CategoricalArrays.jl syntax question: vectorizing string operation

I’m assuming that there exists convenient syntax to performantly vectorize string operations on categorical arrays?

Suppose we want to subset a categorical array to the values whose labels satisfy some condition. Consider the examples:

using CategoricalArrays
strarr = ["bob", "job", "toby", "tim", "jon"] 
catarr = CategoricalArray(strarr)

contains.(strarr, "o") 
endswith.(strarr, "ob") 
strarr .== "bob"
strarr .\in [["bob", "tim"]] 

# contains.(catarr, "o") # does not work - and, even though the intent is clear, it would be computationally inefficient if it did work . 
# endswith.(catarr, "ob") # does not work - same commentary as above
catarr .== "bob" # works, but is probably not efficient.  
catarr .\in [["bob", "tim"]] # works, but is probably not efficient.  

In all of these cases, what you want vectorization to do is something like

function contains(ca::CategoricalArray, x) 
   refs_contain = [i for (i, v) in enumerate(ca.pool.levels) if contains(v, x)]
   return ca.refs .\in [refs_contain]
end 

Strictly speaking, the semantics of the above function are wrong - contains should not be defined on a vector like the above. It should use the dot syntax.
However, the dot syntax will apply the function to each categorical value. If the function is slow, it would be better to evaluate it on the smaller array of levels and grab the corresponding references.

Does there exist syntax that I have overlooked that executes this? It’s not hard to write my own functions to do this, but I have this nagging feeling that there should be a simple, consistent syntax in the CategoricalArrays package to get performant vectorization on categorical arrays.

I believe that conceptual model behind CategoricalArrays.jl is one in which values are atomic symbols. You can’t treat categorical values as if they were strings.

You have two options:

  1. Process strings in a vector of strings, relying on functions like contains, etc.
  2. Process categorical values using the CategoricalArrays.jl interface

Because I am a mere user of the package, this understanding may not reflect the conceptual model adopted by the authors. Others can help with additional input.

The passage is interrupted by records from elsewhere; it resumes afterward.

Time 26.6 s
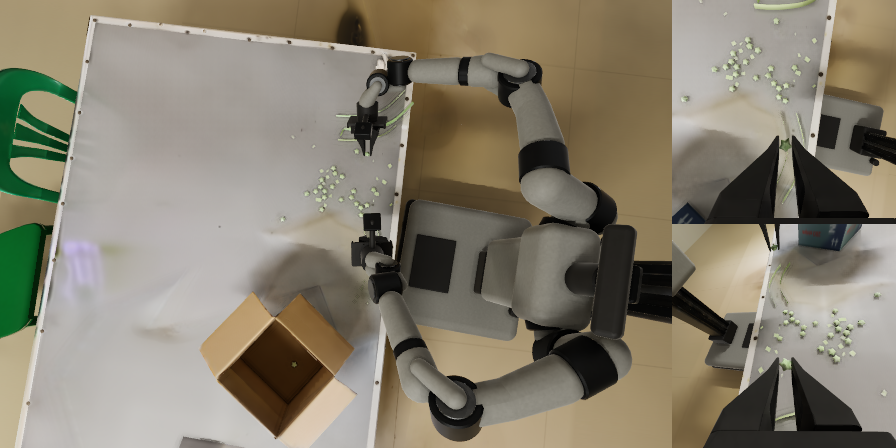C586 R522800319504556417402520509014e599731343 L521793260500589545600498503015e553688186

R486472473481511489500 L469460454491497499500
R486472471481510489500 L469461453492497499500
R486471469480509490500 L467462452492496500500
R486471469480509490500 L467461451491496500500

Aren’t you looking for PooledArrays.jl effectively? Unlike CategoricalArrays, it’s intended as a drop-in replacement for a regular array, just more efficient.
Not sure whether efficient mapping/broadcasting is implemented now, but it could easily be: then, stuff like containts.(arr, "o") would only run actual computations for unique values, not for each elemenet.

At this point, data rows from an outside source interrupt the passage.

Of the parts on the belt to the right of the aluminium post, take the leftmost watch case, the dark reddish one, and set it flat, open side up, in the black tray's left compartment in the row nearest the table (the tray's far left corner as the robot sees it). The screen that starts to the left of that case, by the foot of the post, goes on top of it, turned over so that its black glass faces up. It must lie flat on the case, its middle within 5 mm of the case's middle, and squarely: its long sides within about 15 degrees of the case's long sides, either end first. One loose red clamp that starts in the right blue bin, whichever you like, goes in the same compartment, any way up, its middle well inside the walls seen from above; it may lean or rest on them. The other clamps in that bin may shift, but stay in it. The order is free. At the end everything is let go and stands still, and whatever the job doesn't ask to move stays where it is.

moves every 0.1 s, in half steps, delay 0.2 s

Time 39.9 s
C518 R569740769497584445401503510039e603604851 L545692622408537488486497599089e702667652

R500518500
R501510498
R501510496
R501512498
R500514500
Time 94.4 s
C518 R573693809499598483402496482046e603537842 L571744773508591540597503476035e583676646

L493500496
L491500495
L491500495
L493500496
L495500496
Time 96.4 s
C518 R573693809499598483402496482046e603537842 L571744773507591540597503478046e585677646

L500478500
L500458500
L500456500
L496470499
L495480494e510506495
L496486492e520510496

For the record, this package is not one of the large number of array packages listed in JuliaArrays.

Yes, it’s maintained by the JuliaData organization, not the JuliaArrays organizations. The reason for this is that it’s used heavily by the data packages and the maintainers mostly maintain other data packages.

1 Like

Thanks. I know that CategoricalArrays and PooledArrays are similar. My impression is that PooledArrays is lower overhead, and CategoricalArrays has slightly more features (such as ordering levels). What are the tradeoffs using these two packages, which do similar things?

No. They aren’t interchangeable.

PooledArrays are if you have a small set of numbers that are repeated many times in your vector. You want to reduce the memory footprint of that vector but have no other changes in behavior.

CategoricalArrays are for when you have categorical data. For example, if your data takes the vales 1, 2, 3, 4, but 1 represents “Car” and 2 represents “Bicycle”. You don’t want to add 1 and 2!

1 Like

Really helpful, thanks!